In 2010, First-class Marksman (1946) became the most expensive Australian painting ever sold. Dubbed "the missing Nolan", the painting was the only one in Nolan's first series of 27 Ned Kelly paintings not in the collection of the National Gallery of Australia. It was purchased by the Art Gallery of New South Wales for $5.4 million.

The cinematography for English film director Nicolas Roeg's 1971 Australian film Walkabout was heavily influenced by Nolan. The small boy's hallucination of camel riders in the desert was a direct reference to Nolan's Burke and Wills paintings.

Two of Nolan's paintings, The Abandoned Mine (1948) and Ned Kelly (1955) were included in Quintessence Editions Ltd.'s 2007 book 1001 Paintings You Must See Before You Die.

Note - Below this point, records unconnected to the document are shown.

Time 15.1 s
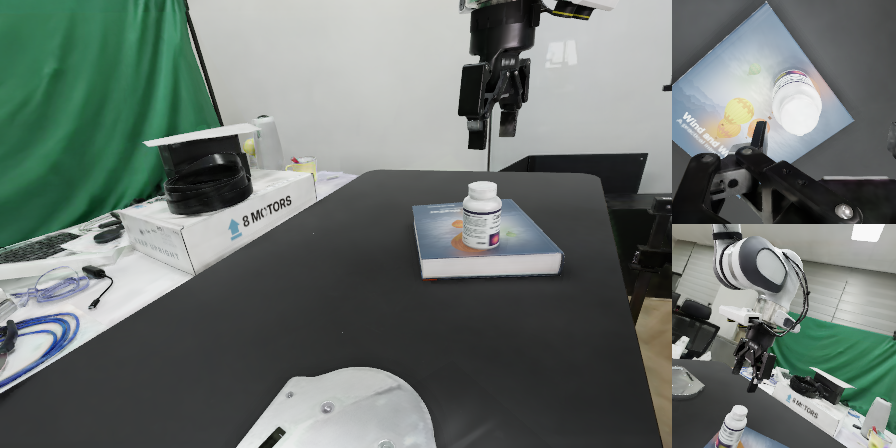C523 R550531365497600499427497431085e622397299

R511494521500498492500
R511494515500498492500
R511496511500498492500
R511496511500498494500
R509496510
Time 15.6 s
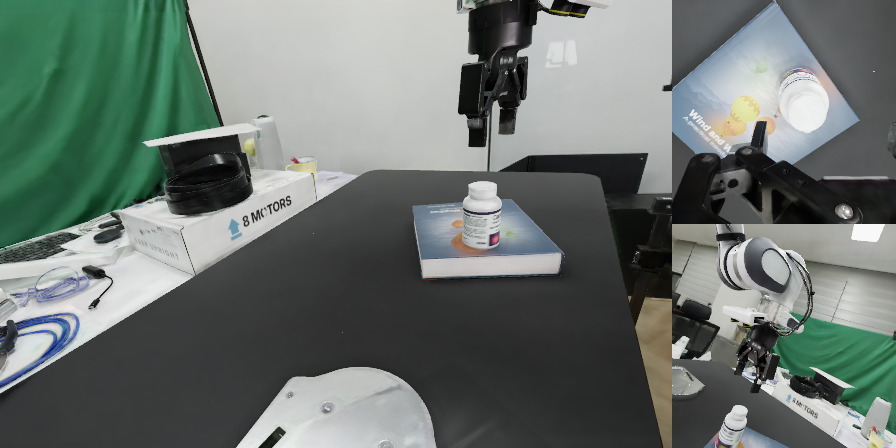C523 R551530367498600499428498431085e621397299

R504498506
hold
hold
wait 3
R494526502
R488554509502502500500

Melbourne writer Steven Carroll's 2011 novel Spirit of Progress is inspired by Woman and Tent (1946) by Nolan, who based the painting on Carroll's eccentric great-aunt. The young artist in the novel, Sam, is based on Nolan. Nolan's relationship with Sunday Reed provided the framework for Alex Miller's 2011 novel Autumn Laing.

Nolan was to have been the subject of a film titled When We Were Modern, directed by Philippe Mora and starring Clayton Watson. In 2013, Mora's film Absolutely Modern premiered, with Watson portraying Nolan. Based on 1940s Heide, it concerns Modernism, the female muse and the role of sexuality in Art.

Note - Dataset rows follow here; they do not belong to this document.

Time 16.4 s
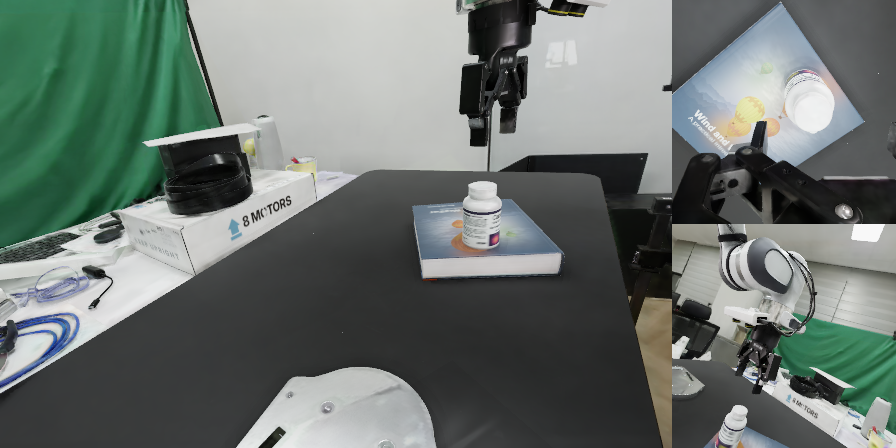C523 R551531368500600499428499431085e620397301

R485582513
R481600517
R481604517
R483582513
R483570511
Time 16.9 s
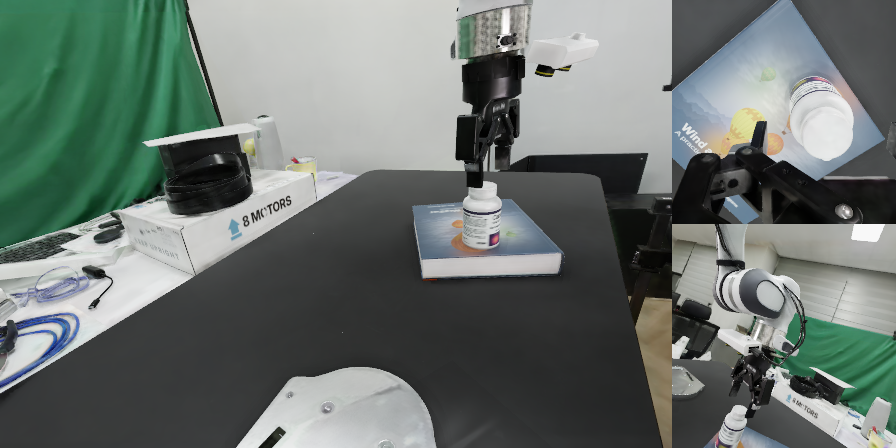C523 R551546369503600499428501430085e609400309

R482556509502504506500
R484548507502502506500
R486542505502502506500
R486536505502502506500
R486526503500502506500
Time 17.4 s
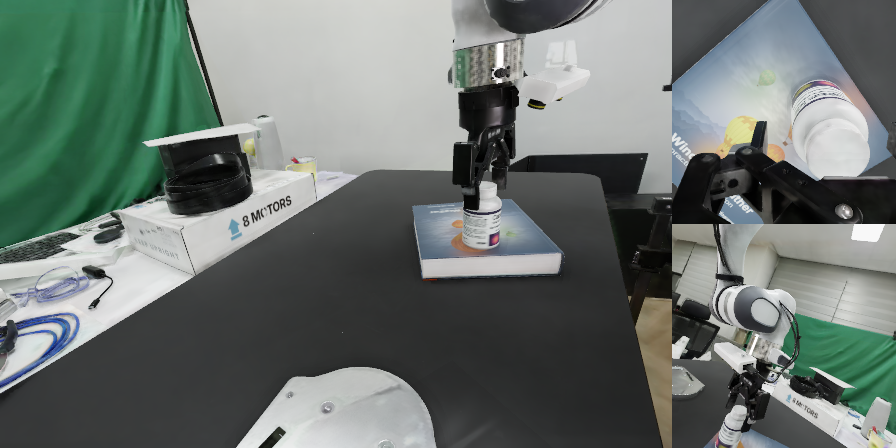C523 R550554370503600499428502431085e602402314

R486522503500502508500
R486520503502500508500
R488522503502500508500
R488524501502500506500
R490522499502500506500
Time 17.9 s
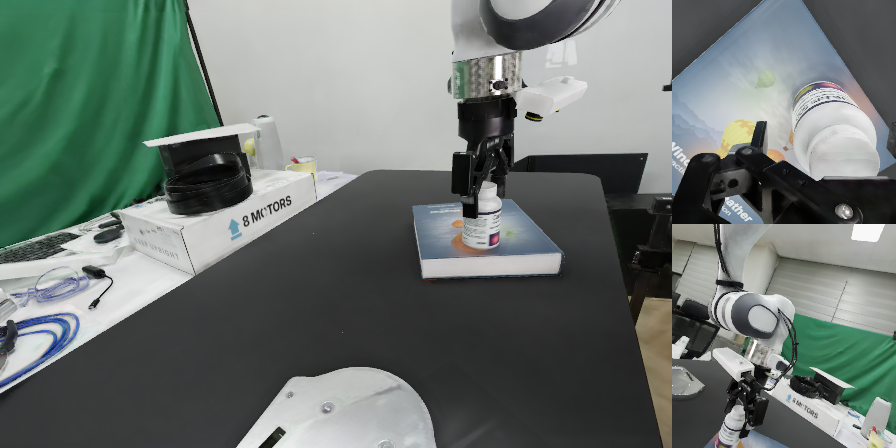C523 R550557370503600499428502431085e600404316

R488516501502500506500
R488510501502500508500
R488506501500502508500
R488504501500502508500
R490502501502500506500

David Rainey's 2014 play "The Ménage at Soria Moria" is a fictitious performance piece exploring the relationship between Nolan and the Reeds – both the heady days at Heide during the 1940s, and the less well known degeneration over the next 35 years.

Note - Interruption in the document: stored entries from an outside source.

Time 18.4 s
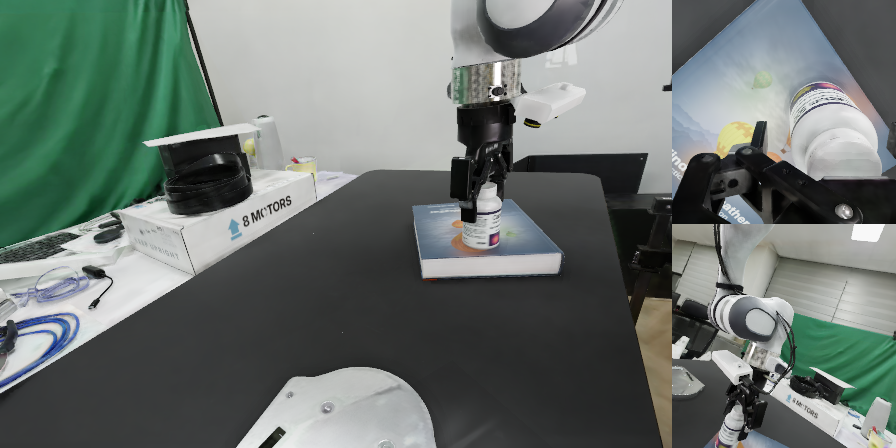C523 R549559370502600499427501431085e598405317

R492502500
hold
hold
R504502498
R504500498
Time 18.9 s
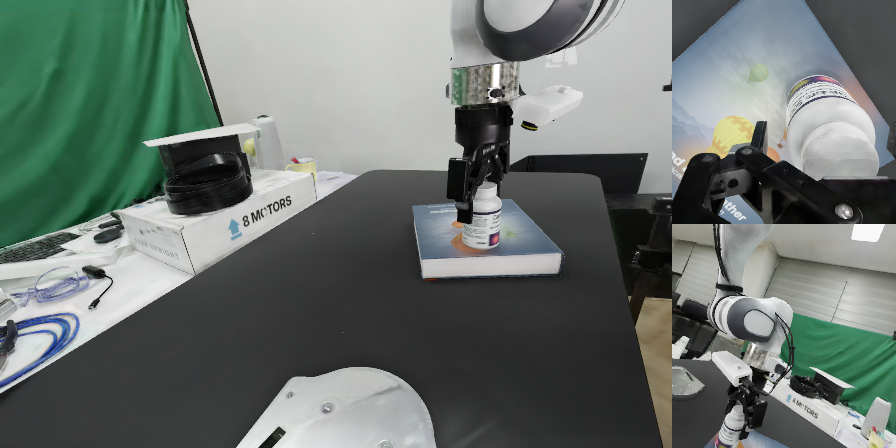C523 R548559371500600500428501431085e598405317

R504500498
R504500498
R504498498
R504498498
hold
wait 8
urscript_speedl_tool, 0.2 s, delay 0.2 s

Several documentary films have been made about Nolan. This Dreaming, Spinning Thing was commissioned by ABCTV as a companion film to Nolan's 1967 retrospective exhibition at the Art Gallery of New South Wales. It was made with a script by Australian novelist George Johnston. Kelly Country (1972), directed by Stuart Cooper with commentary by Orson Welles, explores Australia's landscape and folklore through Nolan's imagery. Nolan's Paradise Garden poems and drawings are examined in British director Jonathan Gili's 1974 film of the same name. A 2009 documentary by filmmaker Catherine Hunter, Mask and Memory charts the course of Nolan's personal life, including his complex relationship with the Reeds at Heide. Narrated by Judy Davis, the film concludes that the three main women in Nolan's life, Sunday Reed, Cynthia Nolan and Mary Nolan, played bigger roles in the development of his art than is often discussed.

Among Australian artists, Nolan's estate was identified as the third largest in Australia in 2013, following those of Brett Whiteley and Russell Drysdale.